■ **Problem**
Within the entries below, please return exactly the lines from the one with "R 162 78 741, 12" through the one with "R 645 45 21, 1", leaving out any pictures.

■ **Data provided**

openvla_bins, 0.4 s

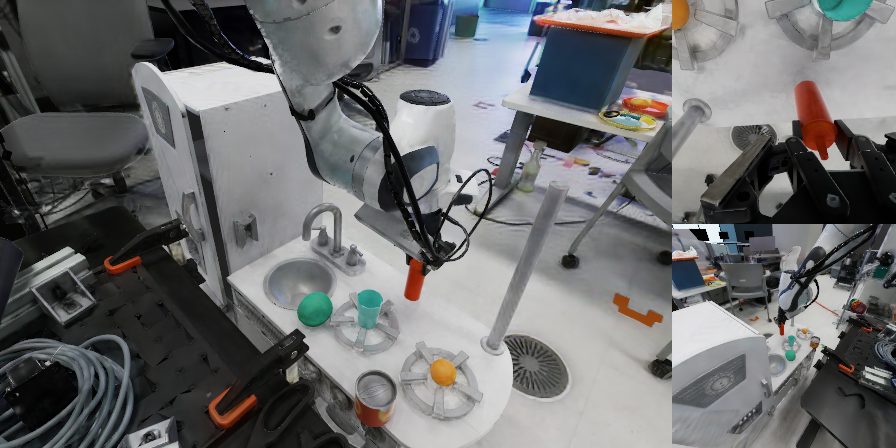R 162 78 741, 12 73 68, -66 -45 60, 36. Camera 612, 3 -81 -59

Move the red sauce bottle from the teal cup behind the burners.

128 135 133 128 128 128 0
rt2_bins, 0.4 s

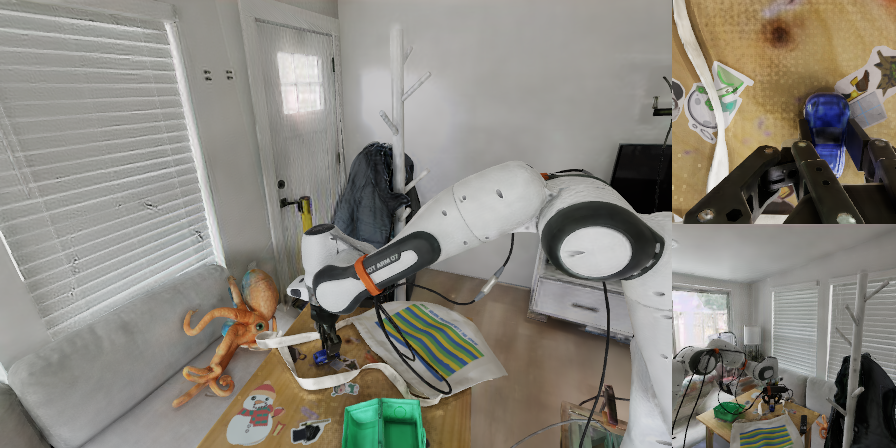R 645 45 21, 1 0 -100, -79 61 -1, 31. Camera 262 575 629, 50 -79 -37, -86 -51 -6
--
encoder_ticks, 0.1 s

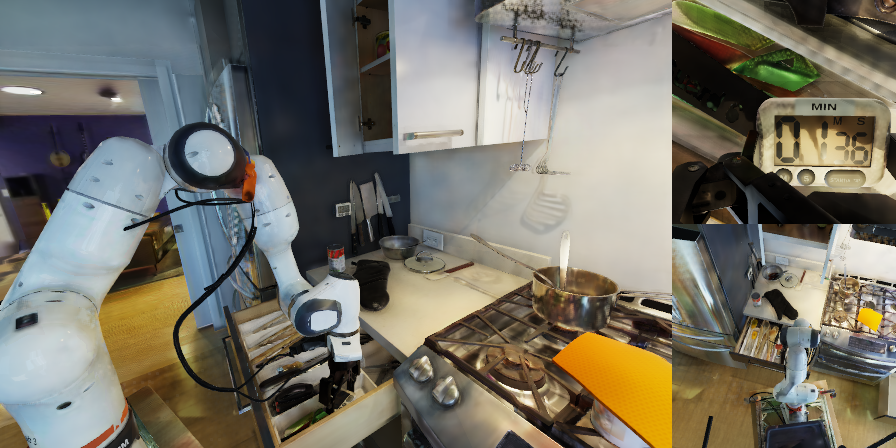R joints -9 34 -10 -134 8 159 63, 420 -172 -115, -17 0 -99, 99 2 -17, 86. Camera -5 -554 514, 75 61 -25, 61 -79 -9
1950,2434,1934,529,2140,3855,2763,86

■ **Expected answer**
R 162 78 741, 12 73 68, -66 -45 60, 36. Camera 612, 3 -81 -59

Move the red sauce bottle from the teal cup behind the burners.

128 135 133 128 128 128 0
rt2_bins, 0.4 s

R 645 45 21, 1 0 -100, -79 61 -1, 31. Camera 262 575 629, 50 -79 -37, -86 -51 -6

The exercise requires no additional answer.